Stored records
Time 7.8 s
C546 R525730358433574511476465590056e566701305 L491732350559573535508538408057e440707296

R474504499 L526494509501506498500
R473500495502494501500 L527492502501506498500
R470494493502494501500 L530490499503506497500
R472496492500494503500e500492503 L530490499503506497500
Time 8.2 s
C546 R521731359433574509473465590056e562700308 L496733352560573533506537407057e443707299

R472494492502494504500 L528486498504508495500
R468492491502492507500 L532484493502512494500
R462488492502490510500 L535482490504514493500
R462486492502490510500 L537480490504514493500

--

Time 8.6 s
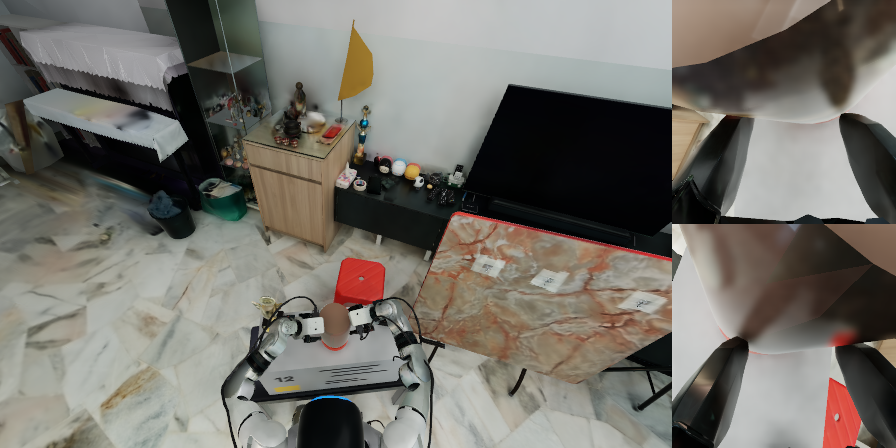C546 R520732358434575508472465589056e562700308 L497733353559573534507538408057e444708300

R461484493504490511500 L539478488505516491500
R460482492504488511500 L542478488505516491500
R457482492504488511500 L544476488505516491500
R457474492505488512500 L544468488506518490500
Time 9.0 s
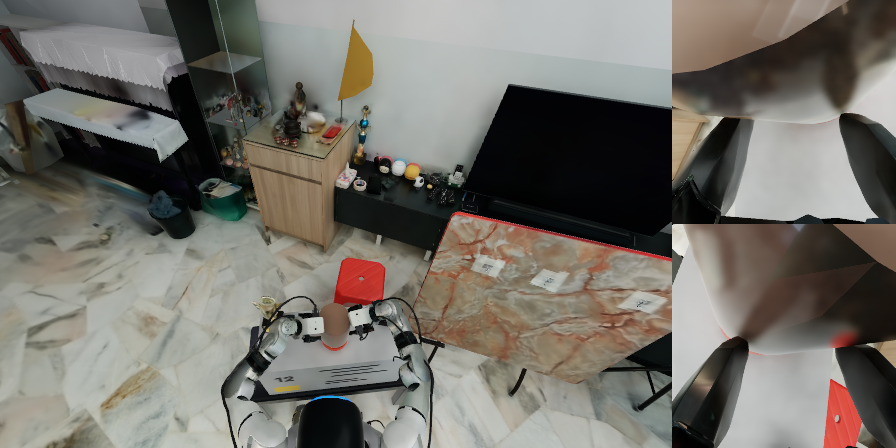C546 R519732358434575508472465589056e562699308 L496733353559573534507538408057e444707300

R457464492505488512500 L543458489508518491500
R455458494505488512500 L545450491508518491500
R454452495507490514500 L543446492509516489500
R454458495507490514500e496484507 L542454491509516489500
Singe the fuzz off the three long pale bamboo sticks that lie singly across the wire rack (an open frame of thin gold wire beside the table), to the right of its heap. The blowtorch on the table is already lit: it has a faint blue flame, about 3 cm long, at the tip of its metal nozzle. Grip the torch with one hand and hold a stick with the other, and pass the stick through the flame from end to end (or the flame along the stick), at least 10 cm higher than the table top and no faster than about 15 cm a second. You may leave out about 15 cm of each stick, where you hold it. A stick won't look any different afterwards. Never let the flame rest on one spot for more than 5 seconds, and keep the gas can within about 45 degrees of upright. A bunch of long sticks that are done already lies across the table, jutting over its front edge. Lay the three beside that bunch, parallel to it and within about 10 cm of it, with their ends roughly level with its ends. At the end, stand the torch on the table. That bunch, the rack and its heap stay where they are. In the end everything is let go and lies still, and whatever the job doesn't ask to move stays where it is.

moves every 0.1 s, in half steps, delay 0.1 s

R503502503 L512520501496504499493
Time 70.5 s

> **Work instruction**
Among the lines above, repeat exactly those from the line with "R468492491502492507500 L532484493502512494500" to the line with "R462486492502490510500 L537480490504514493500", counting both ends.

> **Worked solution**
R468492491502492507500 L532484493502512494500
R462488492502490510500 L535482490504514493500
R462486492502490510500 L537480490504514493500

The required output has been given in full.